Novogen has synthesized over 350 analogues of the naturally-occurring isoflavone, genistein. These analogues embrace isoflavone, isoflavan, isoflavene and isoflavonone chemical skeletons, involving chemical substitution at various points, and involving both monomeric and dimeric steric structures.  In vitro screening of these compounds against a battery of human cancer cell lines has shown a number of compounds to have potent broad ranging cytotoxicity against cancer cells representative of a broad range of malignancies. Phenoxodiol was the first of these compounds selected for clinical development and is currently undergoing Phase III clinical trials.  All analogues developed are covered by a variety of patents.
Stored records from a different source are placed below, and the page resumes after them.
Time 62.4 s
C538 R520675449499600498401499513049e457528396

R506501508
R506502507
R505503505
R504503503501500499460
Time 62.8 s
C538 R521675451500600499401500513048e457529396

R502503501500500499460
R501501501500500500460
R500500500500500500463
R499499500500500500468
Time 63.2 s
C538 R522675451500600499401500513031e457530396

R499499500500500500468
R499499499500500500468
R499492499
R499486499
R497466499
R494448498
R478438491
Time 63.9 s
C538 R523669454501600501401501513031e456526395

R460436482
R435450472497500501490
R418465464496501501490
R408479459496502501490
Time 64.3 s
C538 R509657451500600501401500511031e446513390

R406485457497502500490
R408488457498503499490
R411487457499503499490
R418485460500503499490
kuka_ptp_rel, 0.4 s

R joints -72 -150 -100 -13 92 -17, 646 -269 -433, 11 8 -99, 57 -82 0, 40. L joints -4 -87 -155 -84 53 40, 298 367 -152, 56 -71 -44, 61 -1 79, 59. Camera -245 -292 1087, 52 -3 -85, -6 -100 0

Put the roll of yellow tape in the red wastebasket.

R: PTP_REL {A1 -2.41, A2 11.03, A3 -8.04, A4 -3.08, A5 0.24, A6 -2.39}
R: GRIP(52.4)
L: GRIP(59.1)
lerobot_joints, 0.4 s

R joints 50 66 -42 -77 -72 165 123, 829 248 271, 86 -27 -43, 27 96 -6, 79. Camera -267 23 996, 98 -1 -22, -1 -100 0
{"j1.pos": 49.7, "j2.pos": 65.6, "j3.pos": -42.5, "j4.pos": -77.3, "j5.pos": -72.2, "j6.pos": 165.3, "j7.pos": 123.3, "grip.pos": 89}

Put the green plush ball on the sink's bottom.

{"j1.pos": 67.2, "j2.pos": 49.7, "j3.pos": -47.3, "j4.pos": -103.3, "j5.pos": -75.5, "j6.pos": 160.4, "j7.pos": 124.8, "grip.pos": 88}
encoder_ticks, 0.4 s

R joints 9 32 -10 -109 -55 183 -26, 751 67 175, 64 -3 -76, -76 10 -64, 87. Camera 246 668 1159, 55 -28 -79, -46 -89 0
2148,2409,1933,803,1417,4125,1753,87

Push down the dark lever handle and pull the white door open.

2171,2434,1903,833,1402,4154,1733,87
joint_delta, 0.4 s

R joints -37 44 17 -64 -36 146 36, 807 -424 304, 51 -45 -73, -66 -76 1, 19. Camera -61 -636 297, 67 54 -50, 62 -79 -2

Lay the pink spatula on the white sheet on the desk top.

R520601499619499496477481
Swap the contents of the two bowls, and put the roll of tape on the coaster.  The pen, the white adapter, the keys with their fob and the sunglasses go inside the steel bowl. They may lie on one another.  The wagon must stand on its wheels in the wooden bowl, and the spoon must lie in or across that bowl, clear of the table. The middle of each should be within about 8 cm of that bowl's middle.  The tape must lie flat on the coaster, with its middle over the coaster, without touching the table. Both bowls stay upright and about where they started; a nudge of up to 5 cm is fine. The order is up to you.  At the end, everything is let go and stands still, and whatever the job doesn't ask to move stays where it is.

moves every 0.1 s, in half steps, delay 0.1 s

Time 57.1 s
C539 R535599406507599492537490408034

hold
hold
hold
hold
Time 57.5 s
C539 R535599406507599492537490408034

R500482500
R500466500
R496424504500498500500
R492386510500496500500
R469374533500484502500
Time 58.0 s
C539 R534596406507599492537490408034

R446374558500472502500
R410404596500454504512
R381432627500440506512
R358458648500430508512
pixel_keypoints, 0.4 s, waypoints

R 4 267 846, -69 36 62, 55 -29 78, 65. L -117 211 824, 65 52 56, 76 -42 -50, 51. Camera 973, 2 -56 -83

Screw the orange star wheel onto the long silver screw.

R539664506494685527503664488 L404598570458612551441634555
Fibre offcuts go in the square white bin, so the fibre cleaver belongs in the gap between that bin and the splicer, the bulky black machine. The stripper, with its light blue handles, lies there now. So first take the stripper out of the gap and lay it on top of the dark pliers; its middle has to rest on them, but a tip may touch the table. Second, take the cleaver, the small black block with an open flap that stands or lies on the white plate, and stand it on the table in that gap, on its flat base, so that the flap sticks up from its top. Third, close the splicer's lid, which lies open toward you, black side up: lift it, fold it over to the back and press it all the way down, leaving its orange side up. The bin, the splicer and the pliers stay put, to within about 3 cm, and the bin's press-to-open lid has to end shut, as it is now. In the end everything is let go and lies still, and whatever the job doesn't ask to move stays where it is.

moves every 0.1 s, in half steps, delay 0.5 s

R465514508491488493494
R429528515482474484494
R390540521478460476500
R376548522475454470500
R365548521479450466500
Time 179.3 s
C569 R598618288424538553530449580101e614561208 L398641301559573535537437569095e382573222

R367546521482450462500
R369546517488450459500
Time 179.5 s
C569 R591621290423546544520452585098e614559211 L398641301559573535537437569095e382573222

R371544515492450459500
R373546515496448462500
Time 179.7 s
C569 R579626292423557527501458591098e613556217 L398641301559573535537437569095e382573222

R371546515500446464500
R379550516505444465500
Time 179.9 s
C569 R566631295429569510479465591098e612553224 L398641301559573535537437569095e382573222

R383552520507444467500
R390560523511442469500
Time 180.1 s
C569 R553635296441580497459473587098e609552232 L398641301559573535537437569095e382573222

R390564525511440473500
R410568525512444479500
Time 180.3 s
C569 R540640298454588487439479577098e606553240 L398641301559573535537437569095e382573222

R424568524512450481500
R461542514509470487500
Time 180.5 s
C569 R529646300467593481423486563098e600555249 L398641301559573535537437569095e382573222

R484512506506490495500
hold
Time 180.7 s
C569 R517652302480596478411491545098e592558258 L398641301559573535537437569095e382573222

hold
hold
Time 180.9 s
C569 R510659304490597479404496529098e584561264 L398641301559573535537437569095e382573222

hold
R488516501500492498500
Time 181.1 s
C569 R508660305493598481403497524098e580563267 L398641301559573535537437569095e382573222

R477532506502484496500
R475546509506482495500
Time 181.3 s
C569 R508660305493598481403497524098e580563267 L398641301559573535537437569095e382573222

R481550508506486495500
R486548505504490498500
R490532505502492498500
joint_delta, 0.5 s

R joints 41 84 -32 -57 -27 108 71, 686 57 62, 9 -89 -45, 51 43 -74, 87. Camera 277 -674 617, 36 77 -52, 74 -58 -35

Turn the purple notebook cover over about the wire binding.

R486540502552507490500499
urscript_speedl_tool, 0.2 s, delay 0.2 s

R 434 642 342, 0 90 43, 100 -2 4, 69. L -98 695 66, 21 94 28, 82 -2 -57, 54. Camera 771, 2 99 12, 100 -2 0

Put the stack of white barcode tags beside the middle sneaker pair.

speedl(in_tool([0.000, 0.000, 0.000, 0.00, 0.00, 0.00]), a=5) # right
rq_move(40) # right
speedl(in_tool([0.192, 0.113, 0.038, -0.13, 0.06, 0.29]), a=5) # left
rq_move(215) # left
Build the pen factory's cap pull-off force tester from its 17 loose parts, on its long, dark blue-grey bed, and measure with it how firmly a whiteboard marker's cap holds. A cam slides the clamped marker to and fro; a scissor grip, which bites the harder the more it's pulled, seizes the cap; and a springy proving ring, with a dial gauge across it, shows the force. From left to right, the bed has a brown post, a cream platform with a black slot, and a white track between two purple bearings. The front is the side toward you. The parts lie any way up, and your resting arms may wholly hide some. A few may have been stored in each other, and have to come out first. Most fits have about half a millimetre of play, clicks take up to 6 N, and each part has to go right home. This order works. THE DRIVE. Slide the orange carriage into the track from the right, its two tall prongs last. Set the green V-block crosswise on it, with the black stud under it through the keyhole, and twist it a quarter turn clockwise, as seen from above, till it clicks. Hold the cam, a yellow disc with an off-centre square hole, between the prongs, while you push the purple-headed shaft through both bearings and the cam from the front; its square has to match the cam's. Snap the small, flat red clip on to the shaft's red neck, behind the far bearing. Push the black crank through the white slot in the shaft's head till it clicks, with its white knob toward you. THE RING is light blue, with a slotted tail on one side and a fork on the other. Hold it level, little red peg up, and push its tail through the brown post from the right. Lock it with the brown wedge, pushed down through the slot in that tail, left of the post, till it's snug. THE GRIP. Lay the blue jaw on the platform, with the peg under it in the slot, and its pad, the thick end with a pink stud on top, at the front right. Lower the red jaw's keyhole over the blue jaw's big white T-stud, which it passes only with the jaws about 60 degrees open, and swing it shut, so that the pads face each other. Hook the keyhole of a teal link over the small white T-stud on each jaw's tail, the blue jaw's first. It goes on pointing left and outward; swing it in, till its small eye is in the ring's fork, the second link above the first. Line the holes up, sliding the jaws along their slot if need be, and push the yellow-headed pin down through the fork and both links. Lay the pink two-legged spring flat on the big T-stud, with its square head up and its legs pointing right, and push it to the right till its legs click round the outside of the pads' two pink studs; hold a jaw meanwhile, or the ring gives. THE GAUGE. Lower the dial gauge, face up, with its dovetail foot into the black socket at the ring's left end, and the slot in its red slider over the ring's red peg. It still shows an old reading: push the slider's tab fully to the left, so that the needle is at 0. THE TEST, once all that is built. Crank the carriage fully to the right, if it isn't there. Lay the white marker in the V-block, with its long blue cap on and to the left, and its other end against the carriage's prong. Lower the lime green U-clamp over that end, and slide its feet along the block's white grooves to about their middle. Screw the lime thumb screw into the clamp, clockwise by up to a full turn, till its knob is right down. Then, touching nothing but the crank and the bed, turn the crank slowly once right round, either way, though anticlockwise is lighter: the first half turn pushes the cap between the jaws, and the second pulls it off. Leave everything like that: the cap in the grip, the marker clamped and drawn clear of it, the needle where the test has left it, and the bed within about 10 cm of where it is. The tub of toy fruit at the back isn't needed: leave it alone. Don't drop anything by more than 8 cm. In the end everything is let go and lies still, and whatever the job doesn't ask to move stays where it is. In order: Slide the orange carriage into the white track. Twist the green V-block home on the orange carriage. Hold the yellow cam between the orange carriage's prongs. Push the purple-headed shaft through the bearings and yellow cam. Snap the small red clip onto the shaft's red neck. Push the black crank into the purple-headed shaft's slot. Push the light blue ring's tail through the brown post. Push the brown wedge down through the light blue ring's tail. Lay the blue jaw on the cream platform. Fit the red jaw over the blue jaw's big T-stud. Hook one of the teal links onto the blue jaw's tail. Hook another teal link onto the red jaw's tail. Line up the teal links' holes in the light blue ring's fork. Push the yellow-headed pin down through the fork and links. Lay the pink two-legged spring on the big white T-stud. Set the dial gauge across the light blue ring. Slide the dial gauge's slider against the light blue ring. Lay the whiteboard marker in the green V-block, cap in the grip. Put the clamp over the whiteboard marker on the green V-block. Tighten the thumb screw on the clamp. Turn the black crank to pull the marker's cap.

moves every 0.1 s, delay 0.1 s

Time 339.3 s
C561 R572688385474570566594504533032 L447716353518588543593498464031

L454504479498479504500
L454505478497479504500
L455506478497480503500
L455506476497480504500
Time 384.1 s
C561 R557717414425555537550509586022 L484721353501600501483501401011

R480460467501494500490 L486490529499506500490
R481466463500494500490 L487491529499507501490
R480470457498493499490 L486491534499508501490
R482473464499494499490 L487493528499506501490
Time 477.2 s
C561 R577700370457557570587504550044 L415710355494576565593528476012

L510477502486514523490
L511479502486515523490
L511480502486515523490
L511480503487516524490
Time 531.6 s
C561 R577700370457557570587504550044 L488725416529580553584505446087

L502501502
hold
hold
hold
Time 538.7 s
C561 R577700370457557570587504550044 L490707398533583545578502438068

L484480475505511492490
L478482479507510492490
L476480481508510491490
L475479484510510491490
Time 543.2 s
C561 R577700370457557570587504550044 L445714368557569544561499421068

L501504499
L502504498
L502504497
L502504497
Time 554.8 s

Triphendiol is a derivative of phenoxodiol and was selected for further development based on superior anti-cancer activity against a range of cancers, especially pancreas and bile duct cancers and melanoma.  In non-clinical studies, triphendiol invoked cell cycle arrest leading to programmed cell death in cell lines representative of late stage pancreatic, and bile duct carcinoma.  Apoptosis induction was independent of p53 status and proceeded via the mitochondrial cell death pathway.  We have also demonstrated that triphendiol is able to sensitize cell lines representative of both pancreatic cancer and cholangiocarcinoma (bile duct cancer) to the standard of care drug, gemcitabine. Proof of concept studies in animal models of pancreatic cancer and cholangiocarcinoma, demonstrated that orally delivered triphendiol is effective at inhibiting tumour proliferation and limiting terminal tumour burden.  In further GLP compliant toxicology studies, triphendiol was shown to be non-clastogenic and non-mutagenic, and is well tolerated in rodent and non-rodent chronic repeat dose studies when delivered orally.  These data have indicated that clinical development of triphendiol as a biliary cancer therapeutic is warranted.  Two Phase Ia clinical studies have been completed investigating triphendiol pharmacokinetics and safety when delivered either orally or as an intravenous infusion.  No medication related adverse events were reported.  Triphendiol is a synthetic molecule.  A scaleable synthetic method has been developed as has a validated analytical method for the quantitation of API.  IND submission has been made to the US Food and Drug Administration to enable a Phase Ib efficacy study to be conducted.

 

A new drug cannot be marketed until it has been investigated in clinical trials and approved by the government regulatory authorities as being safe and effective for the intended use. Triphendiol is an investigational drug, and at this time it is not approved for sale or clinical use, except under controlled conditions of approved clinical trials.

NV-143 is a derivative of triphendiol and is a highly potent, pan acting ant-cancer.  It is active against every melanoma cell line tested to date and is able to sensitize melanoma cell lines to the standard of care drug, dacarbazine, and members of the platinum drug scaffold.  Proof of concept studies in animal models of melanoma have demonstrated that orally delivered NV-143 retards tumour proliferation.  The NV-143 mechanism of action in melanoma has not been fully elucidated.  NV-143 is non-clastogenic.

NV-128, an analogue of our lead anti-cancer agents triphendiol (triphendiol) and phenoxodiol (NV-06), has demonstrated efficacy as monotherapy and as a chemosensitizer against cancer cell lines representative of non-small cell lung carcinoma (NSCLC).  Proof of concept xenograft studies have confirmed that orally delivered NV-128 retards NSCLC tumour proliferation.  Efficacy studies are in progress in pre-clinical in vitro studies against late stage colorectal, breast, and gastric cancers and hepatocellular carcinoma, both as a monotherapy and in combination with current standard of care drugs.  Pharmacokinetic studies of NV-128 delivered orally and intraperitoneally have been conducted in rodents and demonstrated that the compound is bioavailable producing therapeutically significant plasma concentrations, and is completely excreted 24hr post administration.  Mechanistic studies have demonstrated that NV-128 induces cell death via a caspase-independent pathway involving endonuclease G translocation to the nucleus resulting in DNA degradation.  Further studies have demonstrated that markers of autophagy are upregulated and that morphologically, NV-128 treated cells appear to have autolysosomes, confirming that NV-128 induces autophagic cell death.  These data demonstrate that through minor modification of the parent isoflavene scaffold novel analogues can be generated which promote cell death via alternative mechanisms to those described for phenoxodiol and triphendiol opening up new opportunities for treatment of an even broader range of cancers.